Autor: Svalgaard JD; Department of Clinical Immunology, Rigshospitalet, University of Copenhagen, 2100, Copenhagen, Denmark. Electronic address: jesper.dyrendom.svalgaard@regionh.dk., Munthe-Fog L; Department of Clinical Immunology, Rigshospitalet, University of Copenhagen, 2100, Copenhagen, Denmark., Ballesteros OR; Department of Clinical Immunology, Rigshospitalet, University of Copenhagen, 2100, Copenhagen, Denmark., Brooks PT; Department of Clinical Immunology, Rigshospitalet, University of Copenhagen, 2100, Copenhagen, Denmark., Rangatchew F; Department of Plastic Surgery and Burns, Rigshospitalet, University of Copenhagen, 2100, Copenhagen, Denmark., Vester-Glowinski PV; Department of Plastic Surgery and Burns, Rigshospitalet, University of Copenhagen, 2100, Copenhagen, Denmark., Haastrup EK; Department of Clinical Immunology, Rigshospitalet, University of Copenhagen, 2100, Copenhagen, Denmark., Fischer-Nielsen A; Department of Clinical Immunology, Rigshospitalet, University of Copenhagen, 2100, Copenhagen, Denmark.
Jazyk: angličtina
Zdroj: Cryobiology [Cryobiology] 2020 Oct; Vol. 96, pp. 207-213. Date of Electronic Publication: 2020 Jun 22.
DOI: 10.1016/j.cryobiol.2020.05.014
Abstrakt: Mesenchymal stromal/stem cells (MSCs) derived from bone marrow, umbilical cord and especially adipose tissue are increasingly being explored for their therapeutic potential to treat a wide variety of diseases.
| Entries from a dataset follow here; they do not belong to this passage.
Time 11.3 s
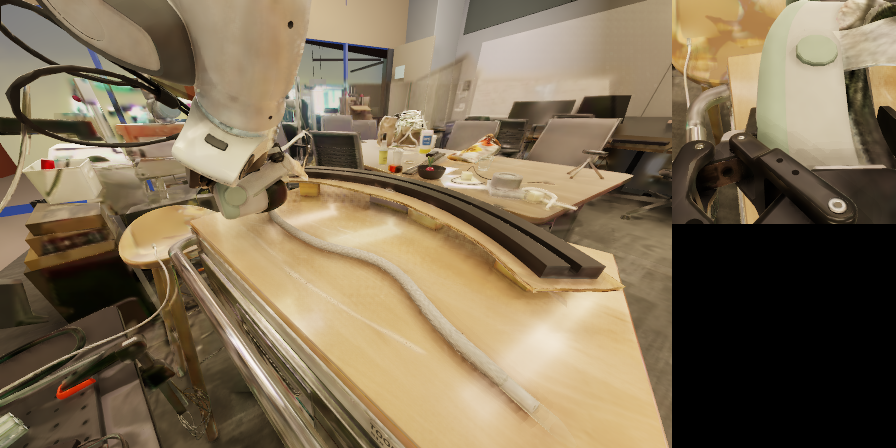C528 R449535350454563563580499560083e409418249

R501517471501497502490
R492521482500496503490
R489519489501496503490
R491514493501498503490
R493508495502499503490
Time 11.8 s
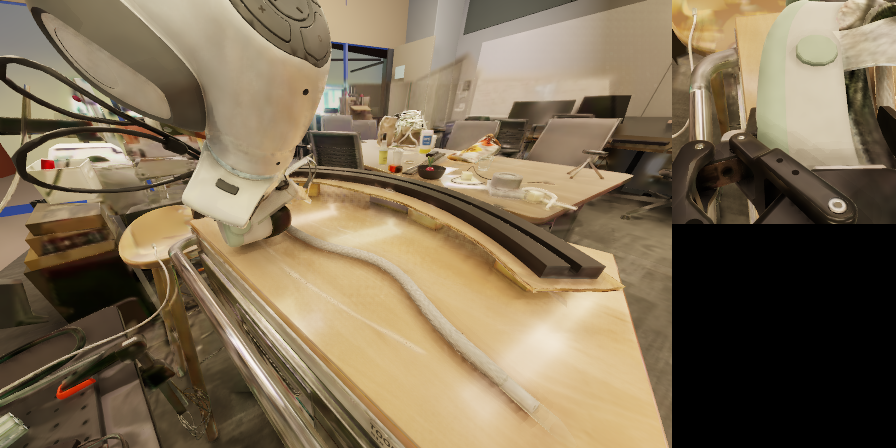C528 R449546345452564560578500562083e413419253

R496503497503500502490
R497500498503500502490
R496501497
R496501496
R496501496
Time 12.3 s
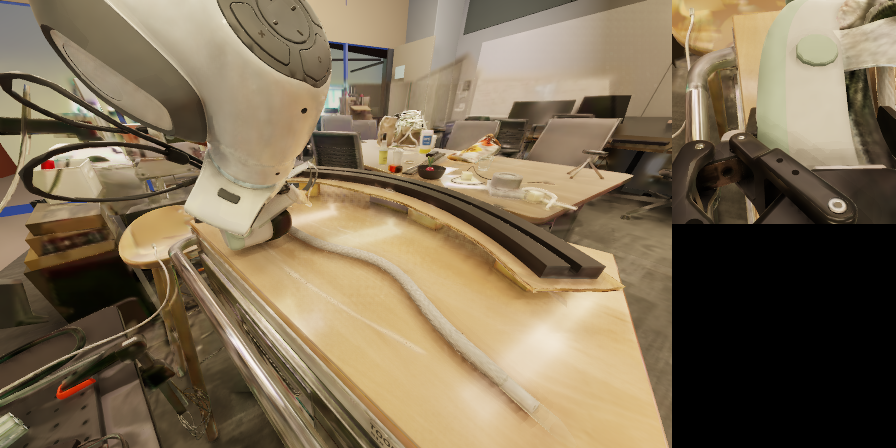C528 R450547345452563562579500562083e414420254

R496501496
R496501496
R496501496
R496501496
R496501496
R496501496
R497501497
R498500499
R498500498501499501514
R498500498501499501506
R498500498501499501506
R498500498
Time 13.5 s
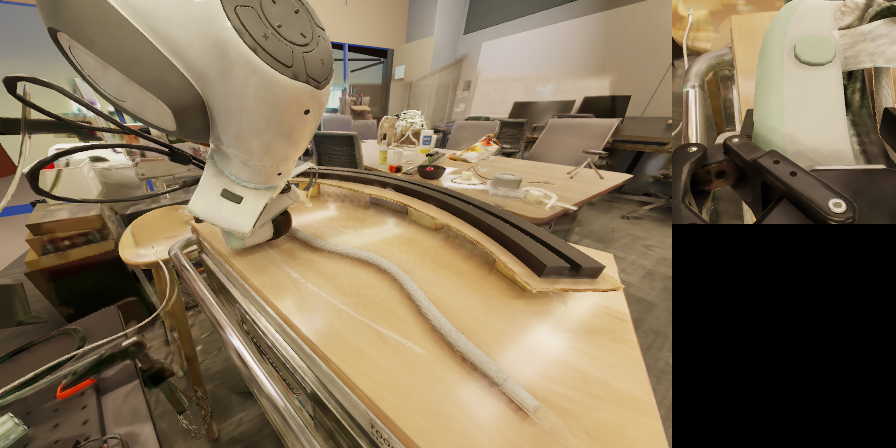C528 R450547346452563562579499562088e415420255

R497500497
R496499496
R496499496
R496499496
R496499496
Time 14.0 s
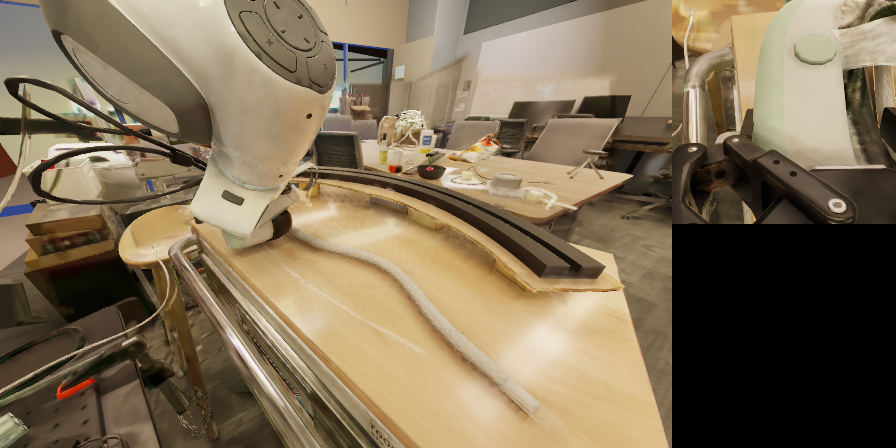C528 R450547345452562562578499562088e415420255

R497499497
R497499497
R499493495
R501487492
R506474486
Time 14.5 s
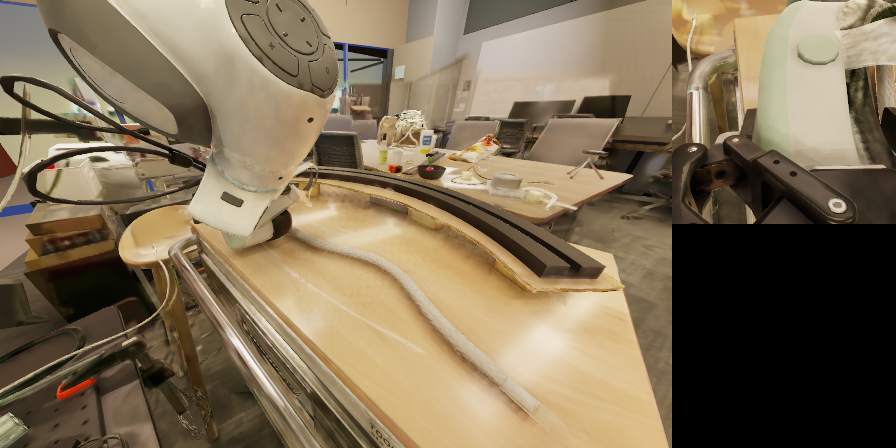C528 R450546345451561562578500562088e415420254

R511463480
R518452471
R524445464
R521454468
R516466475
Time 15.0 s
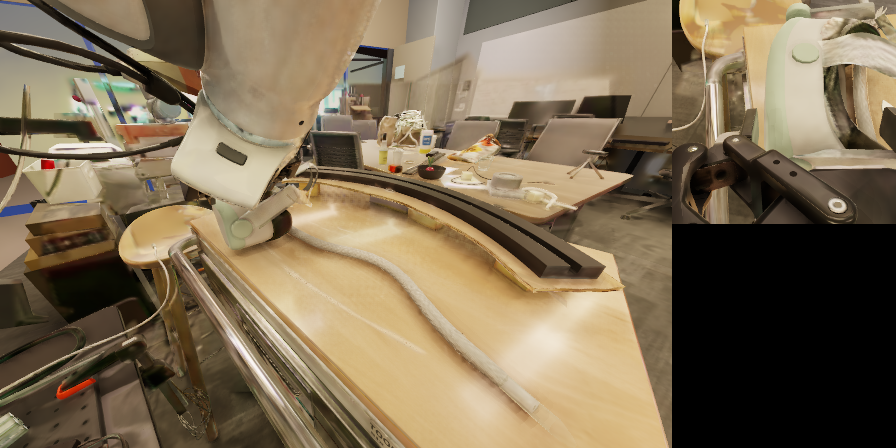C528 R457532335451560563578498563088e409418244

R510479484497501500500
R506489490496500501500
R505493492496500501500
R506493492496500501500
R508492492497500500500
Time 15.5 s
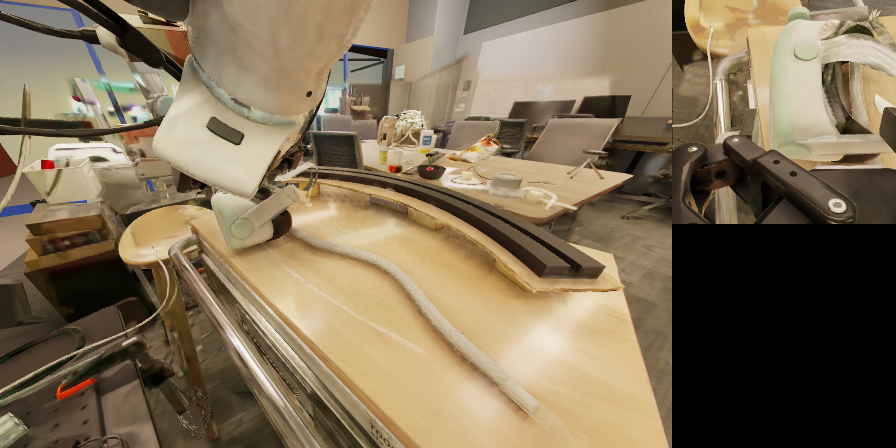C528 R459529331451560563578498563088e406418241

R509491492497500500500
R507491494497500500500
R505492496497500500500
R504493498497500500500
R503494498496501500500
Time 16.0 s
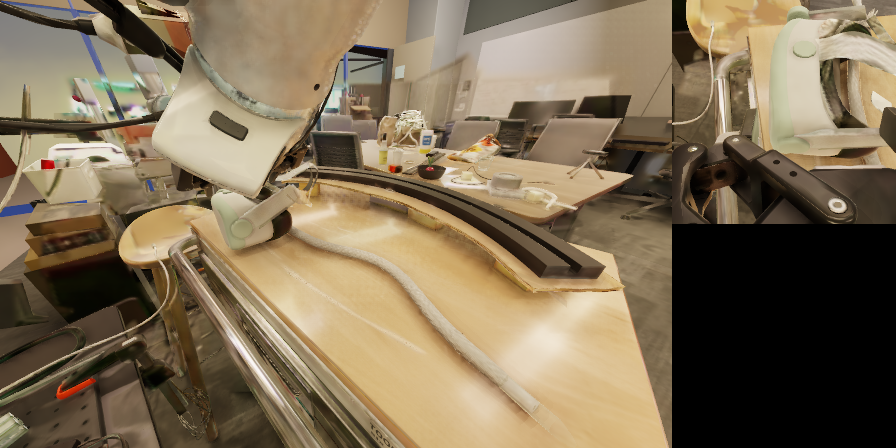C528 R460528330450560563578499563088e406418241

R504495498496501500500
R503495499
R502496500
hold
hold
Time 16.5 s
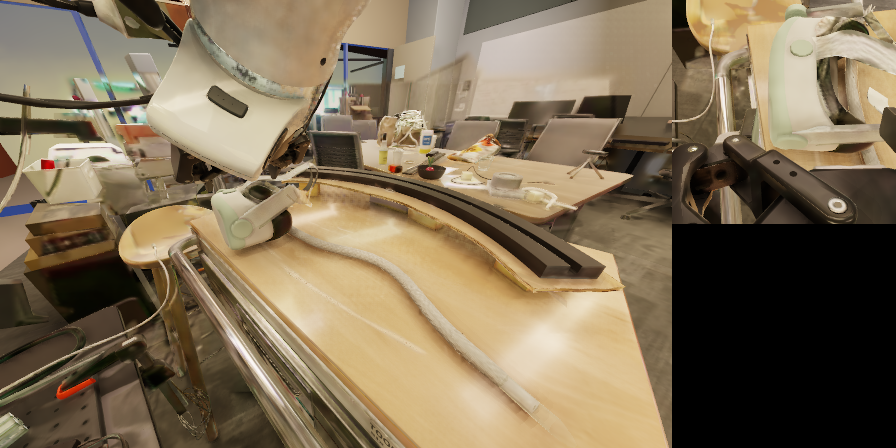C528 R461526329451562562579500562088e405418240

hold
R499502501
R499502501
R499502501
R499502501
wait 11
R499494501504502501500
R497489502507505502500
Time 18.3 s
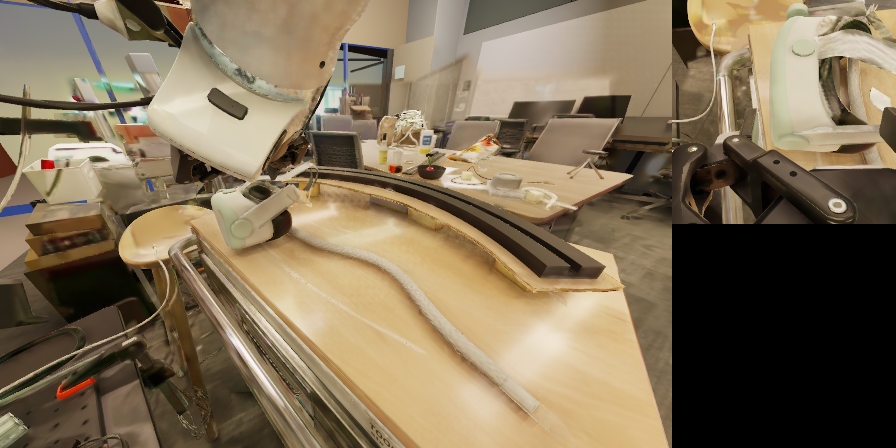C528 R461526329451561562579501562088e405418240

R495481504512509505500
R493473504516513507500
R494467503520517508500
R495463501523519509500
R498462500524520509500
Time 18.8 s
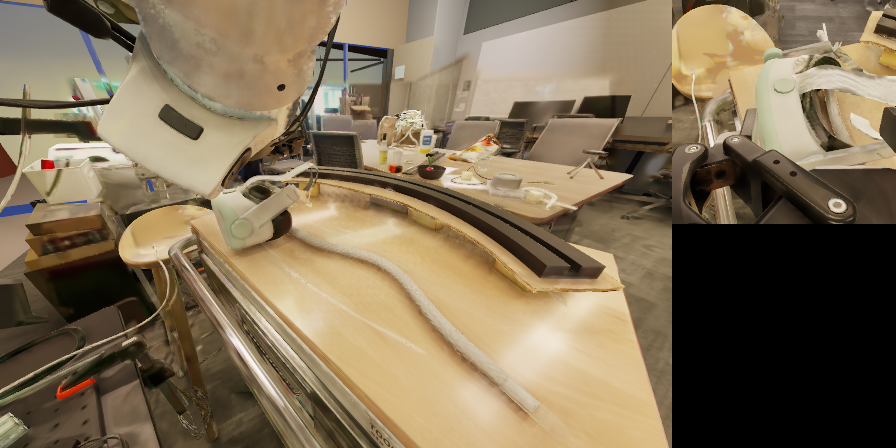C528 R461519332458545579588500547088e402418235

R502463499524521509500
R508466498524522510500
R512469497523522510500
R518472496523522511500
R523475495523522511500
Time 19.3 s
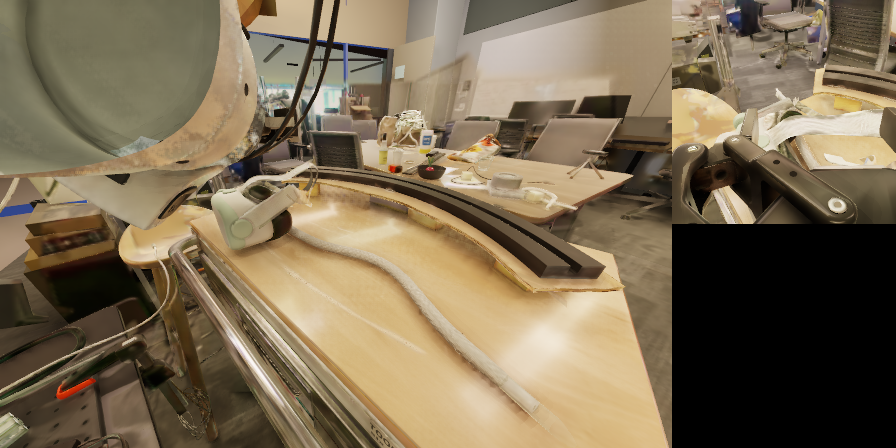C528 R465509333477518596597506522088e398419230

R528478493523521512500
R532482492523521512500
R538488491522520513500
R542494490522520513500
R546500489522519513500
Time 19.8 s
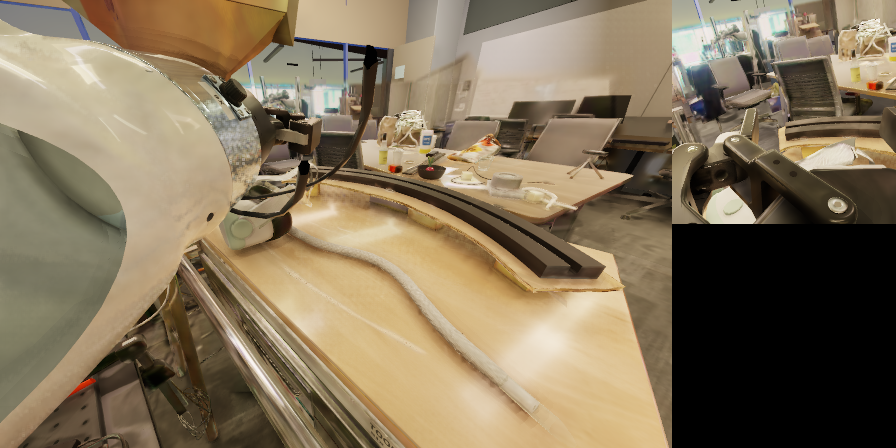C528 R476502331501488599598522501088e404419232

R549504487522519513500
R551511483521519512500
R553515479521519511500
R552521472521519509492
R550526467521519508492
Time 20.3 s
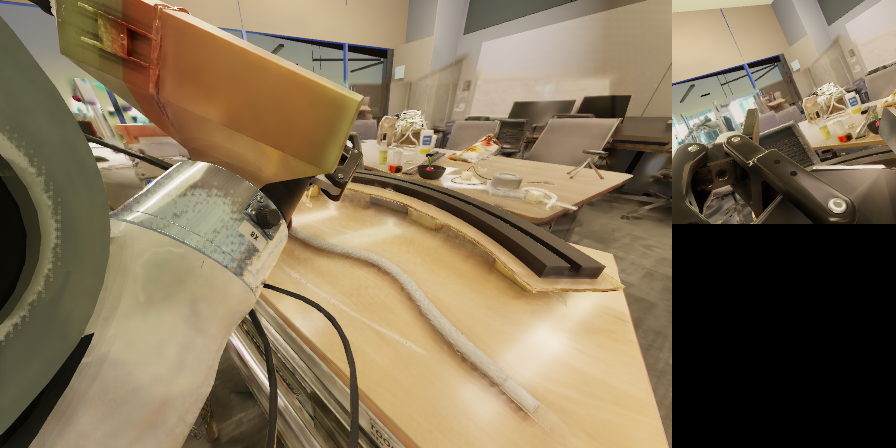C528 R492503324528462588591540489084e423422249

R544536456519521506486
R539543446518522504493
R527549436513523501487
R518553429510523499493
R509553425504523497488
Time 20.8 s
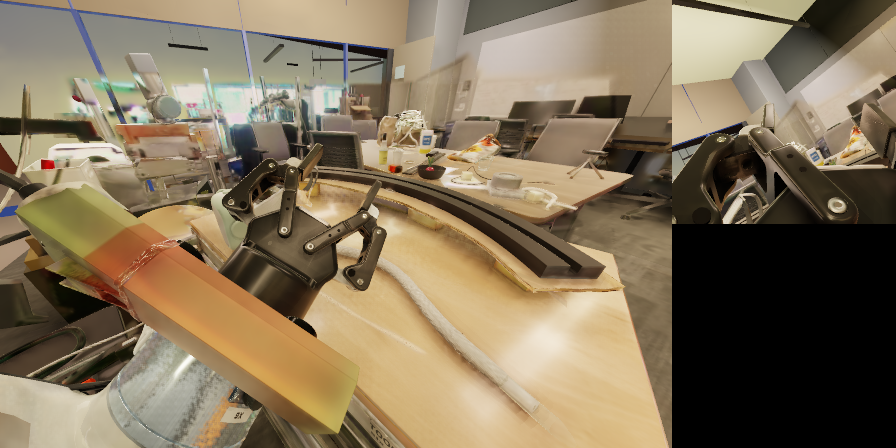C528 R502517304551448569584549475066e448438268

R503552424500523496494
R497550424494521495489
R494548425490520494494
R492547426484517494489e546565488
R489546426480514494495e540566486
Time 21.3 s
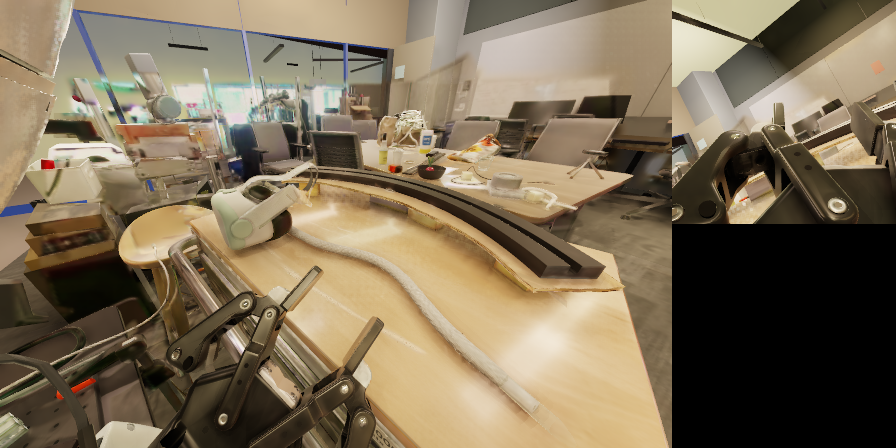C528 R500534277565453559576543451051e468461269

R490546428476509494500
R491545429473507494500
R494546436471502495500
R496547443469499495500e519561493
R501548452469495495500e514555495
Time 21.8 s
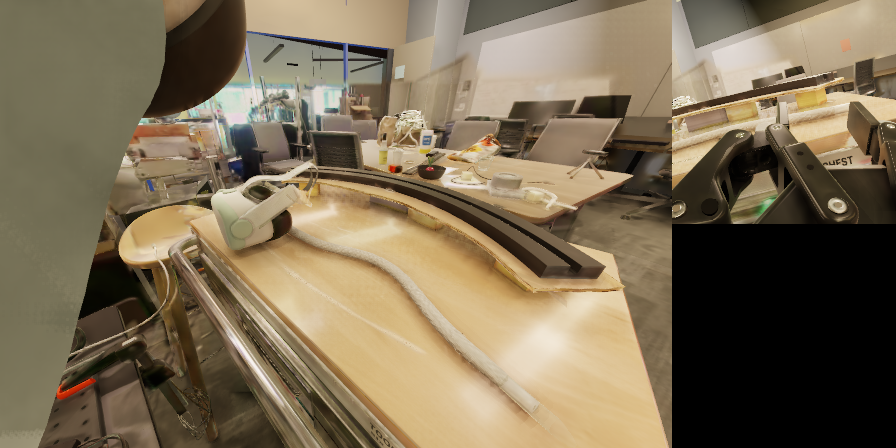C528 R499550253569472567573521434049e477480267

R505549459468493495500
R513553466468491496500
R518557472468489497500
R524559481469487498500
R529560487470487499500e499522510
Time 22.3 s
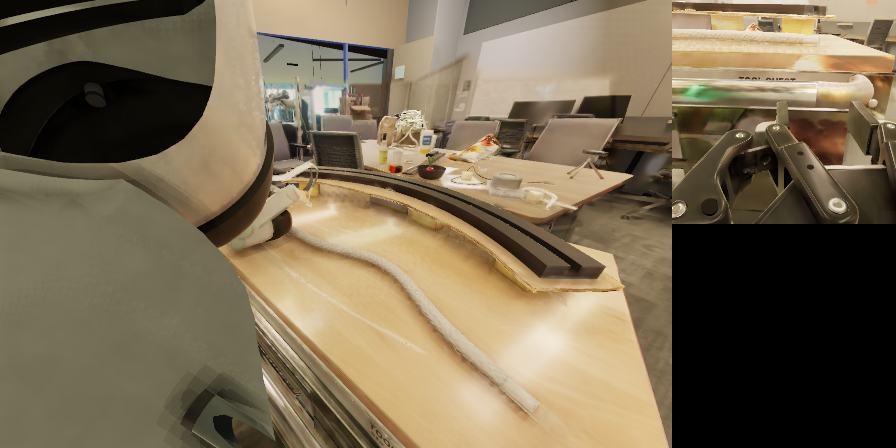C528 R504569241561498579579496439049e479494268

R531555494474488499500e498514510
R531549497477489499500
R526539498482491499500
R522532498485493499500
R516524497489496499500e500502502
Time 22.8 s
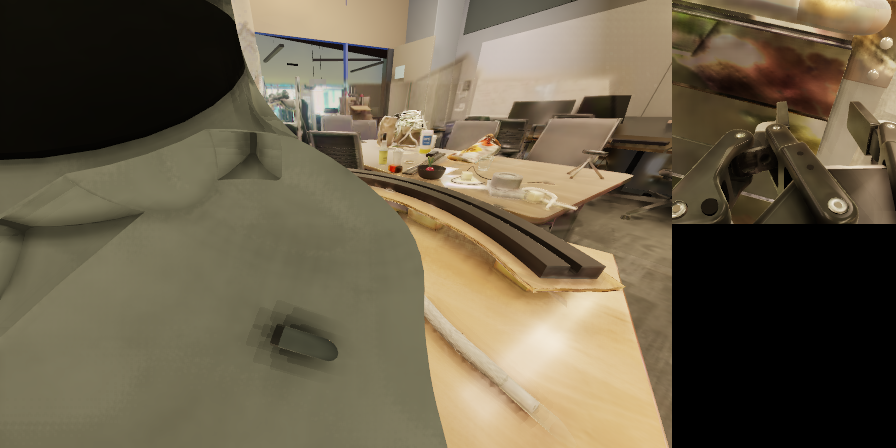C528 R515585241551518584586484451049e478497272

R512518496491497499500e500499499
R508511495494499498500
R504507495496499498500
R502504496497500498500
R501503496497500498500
A prerequisite for most allogeneic off-the-shelf and some autologous MSC therapies is the ability to safely and efficiently cryopreserve cells during production or for storage prior to treatment. Dimethyl sulfoxide (Me 2 SO) is still the commonly used gold standard cryoprotectant (CPA). However, undesirable cellular impacts and side effects of Me 2 SO have led to an increasing demand for the development of safe and effective alternatives. This study investigated the effect of pentaisomaltose as a CPA for cryopreservation of adipose-derived stromal/stem cells (ASCs). We compared pentaisomaltose-based freezing media containing 1% Me 2 SO (PIM1) or 2% Me 2 SO (PIM2) to our in-house freezing media formulation containing 10% Me 2 SO (STD10) and to CryoStor freezing media containing 2% or 10% Me 2 SO (CS2 and CS10). We assessed the recovery of viable ASCs, their phenotype, differentiation potential, proliferation potential, and migratory potential. Further, their immunomodulatory potential was assessed by measuring their ability to suppress T cell proliferation and express immunomodulatory markers. The results showed that the post-thaw viability of ASCs cryopreserved with STD10, CS10 and PIM2 was improved compared to that of CS2. The recovery of ASCs with PIM1 and PIM2 was also improved compared to that of CS2. Proliferation and migration were comparable among the tested freezing media. The results showed no difference in the induction of PDL1, PDL2 or IDO1 expression. Nevertheless, the potential of cryopreserved ASCs to suppress T cell proliferation was reduced when the Me 2 SO concentration was reduced (CS10>STD10>CS2 and PIM2>PIM1). Altogether, the migratory and immunomodulatory potential combined with improved recovery indicate that the addition of pentaisomaltose in the freezing media may allow for the reduction of the Me 2 SO concentration to 2% while retaining a more potent cell product that what is recovered using comparable freezing media. With the desire to reduce the amount of Me 2 SO, these results suggest that 2% and potentially even 1% Me 2 SO in combination with 10% pentaisomaltose could be an effective and less toxic alternative to comparable freezing media.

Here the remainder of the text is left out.